In the call to prcomp(), we added scale=TRUE in order to rescale the data; even though the raw data was already rescaled, the aggregated means have a somewhat different scale than the standardized data itself.

The results show that the first two components account for 84 % of the explainable variance in the mean ratings, so we focus on interpreting results with regard to them.

Proportion of Variance 0.5062 0.3345 0.0657 0.04202 0.02888 0.01493 0.00514 0.00236 0.00026

(0.5062 + 0.3345) / (0.5062 +0.3345 +0.0657+ 0.04202 +0.02888+ 0.01493+ 0.00514+ 0.00236+ 0.00026)

8.2.4 Perceptual Map of the Brands

A biplot of the PCA solution for the mean ratings gives an interpretable perceptual map, showing where the brands are placed with respect to the first two principal components. We use biplot() on the PCA solution for the mean rating by brand:

biplot(brand.mu.pc, main="Brand positioning", cex=c(1.5, 1))
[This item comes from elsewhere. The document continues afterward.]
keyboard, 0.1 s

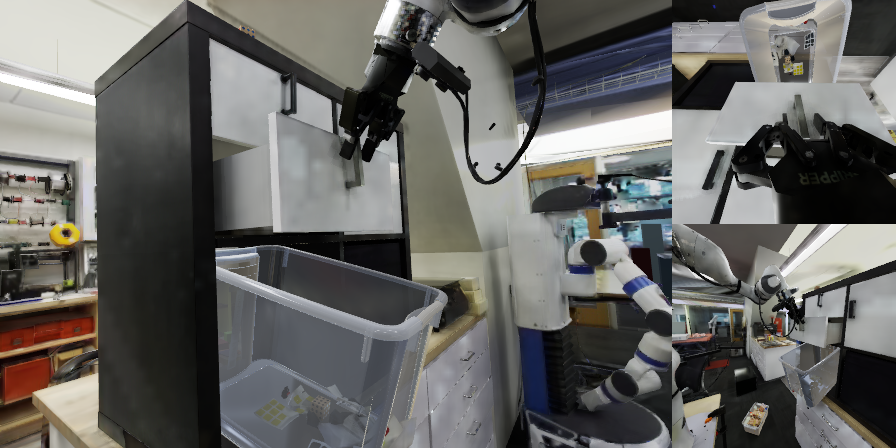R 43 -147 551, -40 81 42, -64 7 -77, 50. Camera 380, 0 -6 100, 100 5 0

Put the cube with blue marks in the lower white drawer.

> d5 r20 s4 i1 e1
Before interpreting the new map, we first check that using mean data did not greatly alter the structure.

Above figure shows a different spatial rotation of the adjectives, compared to previous one, but the spatial position is arbitrary and the new map has the same overall grouping of adjectives and relational structure (for instance, seeing as in previous figure that “serious” and “leader” are closely related while “fun” is rather distant from other adjectives).

Thus the variable positions on the components are consistent with PCA on the full set of observations, and we go ahead to interpret the graphic.

So what does the map tell us ?

First we interpret the adjective clusters and relationships and see four areas with well differentiated sets of adjectives and brands that are positioned in proximity. Brands f and g are high on “value,” for instance, while a and j are relatively high on “fun,” which is opposite in direction from leadership adjectives (“leader” and “serious”).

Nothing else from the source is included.